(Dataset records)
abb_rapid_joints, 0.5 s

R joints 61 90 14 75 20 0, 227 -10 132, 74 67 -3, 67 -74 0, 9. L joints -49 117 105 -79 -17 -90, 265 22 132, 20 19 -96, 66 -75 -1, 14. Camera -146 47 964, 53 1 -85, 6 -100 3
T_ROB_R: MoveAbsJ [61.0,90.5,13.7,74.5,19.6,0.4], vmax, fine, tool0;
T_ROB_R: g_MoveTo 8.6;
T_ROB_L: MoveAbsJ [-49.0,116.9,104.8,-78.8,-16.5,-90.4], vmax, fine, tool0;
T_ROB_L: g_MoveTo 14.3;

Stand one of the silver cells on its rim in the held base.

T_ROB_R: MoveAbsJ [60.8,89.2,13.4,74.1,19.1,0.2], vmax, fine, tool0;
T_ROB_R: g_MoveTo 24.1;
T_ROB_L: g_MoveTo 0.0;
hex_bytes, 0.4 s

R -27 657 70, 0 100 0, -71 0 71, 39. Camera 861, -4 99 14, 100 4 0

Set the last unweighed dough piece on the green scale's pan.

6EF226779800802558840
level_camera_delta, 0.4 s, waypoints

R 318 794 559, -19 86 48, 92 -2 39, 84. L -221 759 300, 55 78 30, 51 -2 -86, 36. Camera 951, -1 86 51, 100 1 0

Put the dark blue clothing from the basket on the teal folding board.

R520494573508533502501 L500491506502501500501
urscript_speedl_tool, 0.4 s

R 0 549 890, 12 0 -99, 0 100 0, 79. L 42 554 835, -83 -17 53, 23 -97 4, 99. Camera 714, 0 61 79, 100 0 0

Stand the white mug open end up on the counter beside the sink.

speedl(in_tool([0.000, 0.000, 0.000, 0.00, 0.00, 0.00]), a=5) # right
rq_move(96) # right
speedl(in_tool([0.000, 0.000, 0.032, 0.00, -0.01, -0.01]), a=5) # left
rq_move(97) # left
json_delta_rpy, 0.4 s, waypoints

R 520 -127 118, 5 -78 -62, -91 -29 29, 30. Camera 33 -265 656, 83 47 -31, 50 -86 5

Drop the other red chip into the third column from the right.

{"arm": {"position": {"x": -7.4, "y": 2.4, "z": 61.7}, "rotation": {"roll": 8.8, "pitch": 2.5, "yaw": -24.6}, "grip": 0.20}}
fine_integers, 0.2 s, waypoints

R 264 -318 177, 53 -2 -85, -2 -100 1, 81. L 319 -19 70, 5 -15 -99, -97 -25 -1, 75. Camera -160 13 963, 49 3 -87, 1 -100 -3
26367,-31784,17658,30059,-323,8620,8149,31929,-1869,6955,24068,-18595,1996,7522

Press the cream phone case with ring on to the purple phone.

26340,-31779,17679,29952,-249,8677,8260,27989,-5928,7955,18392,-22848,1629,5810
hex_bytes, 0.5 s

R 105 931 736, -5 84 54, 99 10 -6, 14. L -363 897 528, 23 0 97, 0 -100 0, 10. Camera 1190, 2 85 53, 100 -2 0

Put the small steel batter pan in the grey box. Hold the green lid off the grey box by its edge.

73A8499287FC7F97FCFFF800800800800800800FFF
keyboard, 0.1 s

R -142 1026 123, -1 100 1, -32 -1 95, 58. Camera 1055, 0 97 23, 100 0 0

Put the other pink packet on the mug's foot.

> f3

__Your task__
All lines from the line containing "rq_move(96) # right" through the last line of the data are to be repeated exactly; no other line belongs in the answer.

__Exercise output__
rq_move(96) # right
speedl(in_tool([0.000, 0.000, 0.032, 0.00, -0.01, -0.01]), a=5) # left
rq_move(97) # left
json_delta_rpy, 0.4 s, waypoints

R 520 -127 118, 5 -78 -62, -91 -29 29, 30. Camera 33 -265 656, 83 47 -31, 50 -86 5

Drop the other red chip into the third column from the right.

{"arm": {"position": {"x": -7.4, "y": 2.4, "z": 61.7}, "rotation": {"roll": 8.8, "pitch": 2.5, "yaw": -24.6}, "grip": 0.20}}
fine_integers, 0.2 s, waypoints

R 264 -318 177, 53 -2 -85, -2 -100 1, 81. L 319 -19 70, 5 -15 -99, -97 -25 -1, 75. Camera -160 13 963, 49 3 -87, 1 -100 -3
26367,-31784,17658,30059,-323,8620,8149,31929,-1869,6955,24068,-18595,1996,7522

Press the cream phone case with ring on to the purple phone.

26340,-31779,17679,29952,-249,8677,8260,27989,-5928,7955,18392,-22848,1629,5810
hex_bytes, 0.5 s

R 105 931 736, -5 84 54, 99 10 -6, 14. L -363 897 528, 23 0 97, 0 -100 0, 10. Camera 1190, 2 85 53, 100 -2 0

Put the small steel batter pan in the grey box. Hold the green lid off the grey box by its edge.

73A8499287FC7F97FCFFF800800800800800800FFF
keyboard, 0.1 s

R -142 1026 123, -1 100 1, -32 -1 95, 58. Camera 1055, 0 97 23, 100 0 0

Put the other pink packet on the mug's foot.

> f3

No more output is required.